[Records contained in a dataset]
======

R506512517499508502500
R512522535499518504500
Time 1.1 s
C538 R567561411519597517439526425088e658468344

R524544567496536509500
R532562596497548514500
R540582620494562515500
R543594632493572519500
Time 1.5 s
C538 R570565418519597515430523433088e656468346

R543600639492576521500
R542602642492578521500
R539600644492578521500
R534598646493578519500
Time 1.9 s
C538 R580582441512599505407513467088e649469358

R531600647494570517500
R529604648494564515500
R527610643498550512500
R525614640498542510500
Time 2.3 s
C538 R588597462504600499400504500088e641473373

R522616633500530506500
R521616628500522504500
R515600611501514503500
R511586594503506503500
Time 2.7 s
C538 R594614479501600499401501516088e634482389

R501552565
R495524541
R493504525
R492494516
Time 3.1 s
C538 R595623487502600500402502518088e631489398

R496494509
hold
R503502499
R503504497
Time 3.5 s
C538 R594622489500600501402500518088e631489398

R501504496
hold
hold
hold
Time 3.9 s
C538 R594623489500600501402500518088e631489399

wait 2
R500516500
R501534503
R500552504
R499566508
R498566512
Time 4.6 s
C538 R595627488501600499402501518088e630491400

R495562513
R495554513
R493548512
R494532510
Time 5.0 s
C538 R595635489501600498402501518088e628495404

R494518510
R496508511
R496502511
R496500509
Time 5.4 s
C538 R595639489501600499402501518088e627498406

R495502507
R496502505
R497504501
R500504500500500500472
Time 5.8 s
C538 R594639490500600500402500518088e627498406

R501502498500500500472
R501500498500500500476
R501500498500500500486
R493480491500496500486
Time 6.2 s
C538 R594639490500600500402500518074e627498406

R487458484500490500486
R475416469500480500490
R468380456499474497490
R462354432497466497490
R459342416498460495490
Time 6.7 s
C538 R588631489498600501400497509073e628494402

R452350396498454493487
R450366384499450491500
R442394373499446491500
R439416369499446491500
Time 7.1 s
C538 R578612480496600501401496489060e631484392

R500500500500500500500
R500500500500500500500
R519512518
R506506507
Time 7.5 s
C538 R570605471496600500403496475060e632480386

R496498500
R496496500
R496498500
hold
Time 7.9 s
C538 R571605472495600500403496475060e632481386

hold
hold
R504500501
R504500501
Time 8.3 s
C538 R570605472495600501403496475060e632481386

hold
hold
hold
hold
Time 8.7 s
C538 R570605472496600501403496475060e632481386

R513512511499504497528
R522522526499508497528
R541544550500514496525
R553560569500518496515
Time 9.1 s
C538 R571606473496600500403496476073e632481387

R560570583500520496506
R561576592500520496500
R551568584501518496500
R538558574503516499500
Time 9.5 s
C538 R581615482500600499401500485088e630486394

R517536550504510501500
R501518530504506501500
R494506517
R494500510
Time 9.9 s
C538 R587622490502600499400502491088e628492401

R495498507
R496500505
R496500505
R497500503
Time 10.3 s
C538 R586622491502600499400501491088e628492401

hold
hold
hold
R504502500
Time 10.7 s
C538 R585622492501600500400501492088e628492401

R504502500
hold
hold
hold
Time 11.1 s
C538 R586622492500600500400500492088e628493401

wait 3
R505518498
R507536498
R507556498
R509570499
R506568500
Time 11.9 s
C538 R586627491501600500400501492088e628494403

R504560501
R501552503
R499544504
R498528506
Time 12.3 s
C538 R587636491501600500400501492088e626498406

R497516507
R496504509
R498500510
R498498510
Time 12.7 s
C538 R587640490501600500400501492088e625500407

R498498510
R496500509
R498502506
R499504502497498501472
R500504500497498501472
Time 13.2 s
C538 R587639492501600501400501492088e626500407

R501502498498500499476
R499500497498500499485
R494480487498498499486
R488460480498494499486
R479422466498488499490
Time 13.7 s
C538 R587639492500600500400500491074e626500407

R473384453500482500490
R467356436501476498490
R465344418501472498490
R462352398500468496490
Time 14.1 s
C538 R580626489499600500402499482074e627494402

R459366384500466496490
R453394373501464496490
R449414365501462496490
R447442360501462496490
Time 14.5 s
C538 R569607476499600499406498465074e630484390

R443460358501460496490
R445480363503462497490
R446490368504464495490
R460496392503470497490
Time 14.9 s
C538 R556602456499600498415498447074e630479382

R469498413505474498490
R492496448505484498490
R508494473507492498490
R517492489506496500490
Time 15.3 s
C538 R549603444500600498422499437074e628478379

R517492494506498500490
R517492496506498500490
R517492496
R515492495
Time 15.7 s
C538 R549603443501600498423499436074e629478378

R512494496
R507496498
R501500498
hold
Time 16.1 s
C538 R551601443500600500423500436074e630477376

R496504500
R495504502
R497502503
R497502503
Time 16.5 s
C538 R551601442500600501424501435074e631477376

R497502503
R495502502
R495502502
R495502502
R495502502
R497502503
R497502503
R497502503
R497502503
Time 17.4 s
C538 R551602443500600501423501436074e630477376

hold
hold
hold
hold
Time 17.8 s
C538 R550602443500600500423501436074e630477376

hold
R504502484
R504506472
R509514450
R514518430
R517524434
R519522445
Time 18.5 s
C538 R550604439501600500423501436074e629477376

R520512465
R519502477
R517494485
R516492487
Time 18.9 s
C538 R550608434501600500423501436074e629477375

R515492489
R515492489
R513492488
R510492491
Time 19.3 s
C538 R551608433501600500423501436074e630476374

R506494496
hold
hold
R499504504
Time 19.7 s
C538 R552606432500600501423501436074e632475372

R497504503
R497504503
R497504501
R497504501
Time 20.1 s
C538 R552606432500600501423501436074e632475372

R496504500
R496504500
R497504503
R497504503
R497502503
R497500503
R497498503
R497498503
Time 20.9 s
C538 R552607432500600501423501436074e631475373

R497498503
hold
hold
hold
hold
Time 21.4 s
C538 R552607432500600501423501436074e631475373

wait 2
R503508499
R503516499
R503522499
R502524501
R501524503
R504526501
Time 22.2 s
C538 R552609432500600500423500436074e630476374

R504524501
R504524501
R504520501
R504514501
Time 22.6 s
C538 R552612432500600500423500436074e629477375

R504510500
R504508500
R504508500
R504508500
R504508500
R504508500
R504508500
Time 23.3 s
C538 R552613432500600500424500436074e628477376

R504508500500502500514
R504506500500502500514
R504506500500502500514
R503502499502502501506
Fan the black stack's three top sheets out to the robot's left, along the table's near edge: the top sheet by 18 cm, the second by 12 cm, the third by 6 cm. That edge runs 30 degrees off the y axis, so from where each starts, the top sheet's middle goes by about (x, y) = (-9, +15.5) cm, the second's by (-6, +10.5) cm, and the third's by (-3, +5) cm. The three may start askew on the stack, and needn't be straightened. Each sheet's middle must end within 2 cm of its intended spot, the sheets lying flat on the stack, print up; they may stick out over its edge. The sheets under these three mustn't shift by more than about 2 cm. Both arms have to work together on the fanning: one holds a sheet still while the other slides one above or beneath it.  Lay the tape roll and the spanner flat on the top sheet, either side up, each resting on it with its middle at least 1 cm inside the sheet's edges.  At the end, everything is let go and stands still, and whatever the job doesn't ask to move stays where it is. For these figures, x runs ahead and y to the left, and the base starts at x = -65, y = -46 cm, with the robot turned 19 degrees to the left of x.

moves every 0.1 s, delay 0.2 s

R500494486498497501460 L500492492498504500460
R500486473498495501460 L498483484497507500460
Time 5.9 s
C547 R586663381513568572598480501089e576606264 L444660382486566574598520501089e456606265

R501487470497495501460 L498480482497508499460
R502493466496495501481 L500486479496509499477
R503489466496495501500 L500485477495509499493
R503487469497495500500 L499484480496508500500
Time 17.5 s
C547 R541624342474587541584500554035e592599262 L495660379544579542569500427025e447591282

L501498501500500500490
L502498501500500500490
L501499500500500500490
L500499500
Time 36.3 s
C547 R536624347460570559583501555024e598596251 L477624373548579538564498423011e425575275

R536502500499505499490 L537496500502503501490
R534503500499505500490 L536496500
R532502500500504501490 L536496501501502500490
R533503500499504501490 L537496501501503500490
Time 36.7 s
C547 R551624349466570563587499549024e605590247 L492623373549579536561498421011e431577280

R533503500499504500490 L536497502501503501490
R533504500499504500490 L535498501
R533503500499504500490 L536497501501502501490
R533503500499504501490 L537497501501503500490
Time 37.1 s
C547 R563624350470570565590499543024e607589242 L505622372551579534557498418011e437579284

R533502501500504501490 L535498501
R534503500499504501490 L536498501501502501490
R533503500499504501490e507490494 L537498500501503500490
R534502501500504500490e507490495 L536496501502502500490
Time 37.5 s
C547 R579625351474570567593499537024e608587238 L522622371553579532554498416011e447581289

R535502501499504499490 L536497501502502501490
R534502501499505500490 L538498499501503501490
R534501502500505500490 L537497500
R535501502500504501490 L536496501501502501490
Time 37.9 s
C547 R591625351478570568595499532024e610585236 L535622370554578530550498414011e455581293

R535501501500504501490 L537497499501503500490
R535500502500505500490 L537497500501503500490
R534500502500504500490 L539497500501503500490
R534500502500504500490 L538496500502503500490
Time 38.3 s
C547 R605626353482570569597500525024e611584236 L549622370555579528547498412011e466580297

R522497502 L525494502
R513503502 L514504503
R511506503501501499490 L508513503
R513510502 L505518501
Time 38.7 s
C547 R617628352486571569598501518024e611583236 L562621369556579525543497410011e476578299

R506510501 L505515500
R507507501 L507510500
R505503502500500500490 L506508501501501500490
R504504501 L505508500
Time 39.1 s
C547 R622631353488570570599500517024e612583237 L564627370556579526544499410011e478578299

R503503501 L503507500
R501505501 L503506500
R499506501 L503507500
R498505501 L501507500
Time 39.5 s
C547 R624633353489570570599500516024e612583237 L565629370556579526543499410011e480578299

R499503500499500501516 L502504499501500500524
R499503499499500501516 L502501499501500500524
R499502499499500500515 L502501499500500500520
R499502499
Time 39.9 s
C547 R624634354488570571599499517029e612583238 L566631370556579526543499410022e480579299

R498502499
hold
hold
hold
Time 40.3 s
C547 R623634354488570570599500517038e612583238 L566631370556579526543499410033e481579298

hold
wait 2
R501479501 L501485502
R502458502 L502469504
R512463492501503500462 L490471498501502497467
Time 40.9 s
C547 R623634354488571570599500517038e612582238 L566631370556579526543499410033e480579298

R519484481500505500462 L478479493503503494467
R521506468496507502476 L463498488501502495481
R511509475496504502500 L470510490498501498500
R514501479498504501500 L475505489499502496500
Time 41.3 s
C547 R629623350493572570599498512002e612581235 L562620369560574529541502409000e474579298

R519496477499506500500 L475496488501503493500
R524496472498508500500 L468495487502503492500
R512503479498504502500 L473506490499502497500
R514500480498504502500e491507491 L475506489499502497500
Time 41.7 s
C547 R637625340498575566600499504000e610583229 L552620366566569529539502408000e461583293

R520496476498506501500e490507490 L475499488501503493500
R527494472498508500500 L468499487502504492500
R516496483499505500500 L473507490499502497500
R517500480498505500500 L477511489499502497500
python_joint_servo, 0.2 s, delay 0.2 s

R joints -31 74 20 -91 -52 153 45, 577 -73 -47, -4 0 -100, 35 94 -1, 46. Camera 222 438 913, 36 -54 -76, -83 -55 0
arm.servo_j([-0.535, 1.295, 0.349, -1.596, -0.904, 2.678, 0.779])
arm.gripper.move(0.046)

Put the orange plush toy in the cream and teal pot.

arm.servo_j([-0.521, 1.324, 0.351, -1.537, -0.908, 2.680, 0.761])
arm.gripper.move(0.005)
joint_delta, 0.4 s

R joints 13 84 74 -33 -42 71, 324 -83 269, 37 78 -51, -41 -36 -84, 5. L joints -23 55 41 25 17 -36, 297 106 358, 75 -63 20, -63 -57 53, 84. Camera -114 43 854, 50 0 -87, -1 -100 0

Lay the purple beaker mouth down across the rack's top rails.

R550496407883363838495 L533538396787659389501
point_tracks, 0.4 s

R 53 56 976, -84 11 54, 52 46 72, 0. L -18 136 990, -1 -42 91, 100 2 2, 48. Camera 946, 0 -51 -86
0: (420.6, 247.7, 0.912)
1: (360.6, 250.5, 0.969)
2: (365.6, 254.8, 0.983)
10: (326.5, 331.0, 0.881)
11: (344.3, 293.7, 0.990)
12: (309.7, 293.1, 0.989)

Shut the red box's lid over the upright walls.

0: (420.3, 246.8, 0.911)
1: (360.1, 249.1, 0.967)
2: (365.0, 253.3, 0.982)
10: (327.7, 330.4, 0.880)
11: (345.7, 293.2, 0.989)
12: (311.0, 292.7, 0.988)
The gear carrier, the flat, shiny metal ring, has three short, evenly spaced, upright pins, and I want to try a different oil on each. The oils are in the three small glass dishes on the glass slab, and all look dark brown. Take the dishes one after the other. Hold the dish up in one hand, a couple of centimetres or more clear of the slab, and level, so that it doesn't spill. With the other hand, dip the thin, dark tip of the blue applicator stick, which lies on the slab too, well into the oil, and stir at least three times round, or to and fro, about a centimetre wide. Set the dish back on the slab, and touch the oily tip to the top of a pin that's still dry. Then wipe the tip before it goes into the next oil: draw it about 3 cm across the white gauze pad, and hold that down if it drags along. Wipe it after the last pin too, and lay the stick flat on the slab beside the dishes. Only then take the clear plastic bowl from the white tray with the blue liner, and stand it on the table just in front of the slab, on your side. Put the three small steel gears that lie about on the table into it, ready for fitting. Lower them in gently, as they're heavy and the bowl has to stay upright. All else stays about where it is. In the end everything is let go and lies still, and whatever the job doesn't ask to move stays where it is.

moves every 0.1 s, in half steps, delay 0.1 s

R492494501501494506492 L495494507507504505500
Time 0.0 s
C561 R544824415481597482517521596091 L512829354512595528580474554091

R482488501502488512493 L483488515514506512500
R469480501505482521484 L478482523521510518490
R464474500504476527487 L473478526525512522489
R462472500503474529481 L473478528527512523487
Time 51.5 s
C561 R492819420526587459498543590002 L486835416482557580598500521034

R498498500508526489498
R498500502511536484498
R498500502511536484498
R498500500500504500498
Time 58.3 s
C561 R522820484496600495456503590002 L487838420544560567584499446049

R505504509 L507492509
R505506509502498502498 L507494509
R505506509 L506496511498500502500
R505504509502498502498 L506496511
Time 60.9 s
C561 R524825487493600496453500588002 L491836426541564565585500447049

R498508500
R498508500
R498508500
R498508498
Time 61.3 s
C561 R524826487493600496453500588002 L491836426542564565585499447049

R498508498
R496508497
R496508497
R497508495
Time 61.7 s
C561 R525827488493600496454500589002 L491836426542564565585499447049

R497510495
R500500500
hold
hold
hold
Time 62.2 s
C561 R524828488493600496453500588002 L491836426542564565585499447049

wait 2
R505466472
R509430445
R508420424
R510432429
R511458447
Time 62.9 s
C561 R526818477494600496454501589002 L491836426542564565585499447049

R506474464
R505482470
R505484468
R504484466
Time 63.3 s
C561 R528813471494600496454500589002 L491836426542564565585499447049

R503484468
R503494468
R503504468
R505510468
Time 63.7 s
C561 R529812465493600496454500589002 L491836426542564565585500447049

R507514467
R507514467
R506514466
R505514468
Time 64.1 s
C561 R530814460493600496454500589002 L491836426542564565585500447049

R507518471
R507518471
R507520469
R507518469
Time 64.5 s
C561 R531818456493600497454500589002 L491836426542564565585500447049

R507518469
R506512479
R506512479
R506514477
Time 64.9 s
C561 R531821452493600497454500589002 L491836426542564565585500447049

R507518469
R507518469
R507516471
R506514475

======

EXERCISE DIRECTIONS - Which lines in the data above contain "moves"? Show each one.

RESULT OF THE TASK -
moves every 0.1 s, delay 0.2 s
moves every 0.1 s, in half steps, delay 0.1 s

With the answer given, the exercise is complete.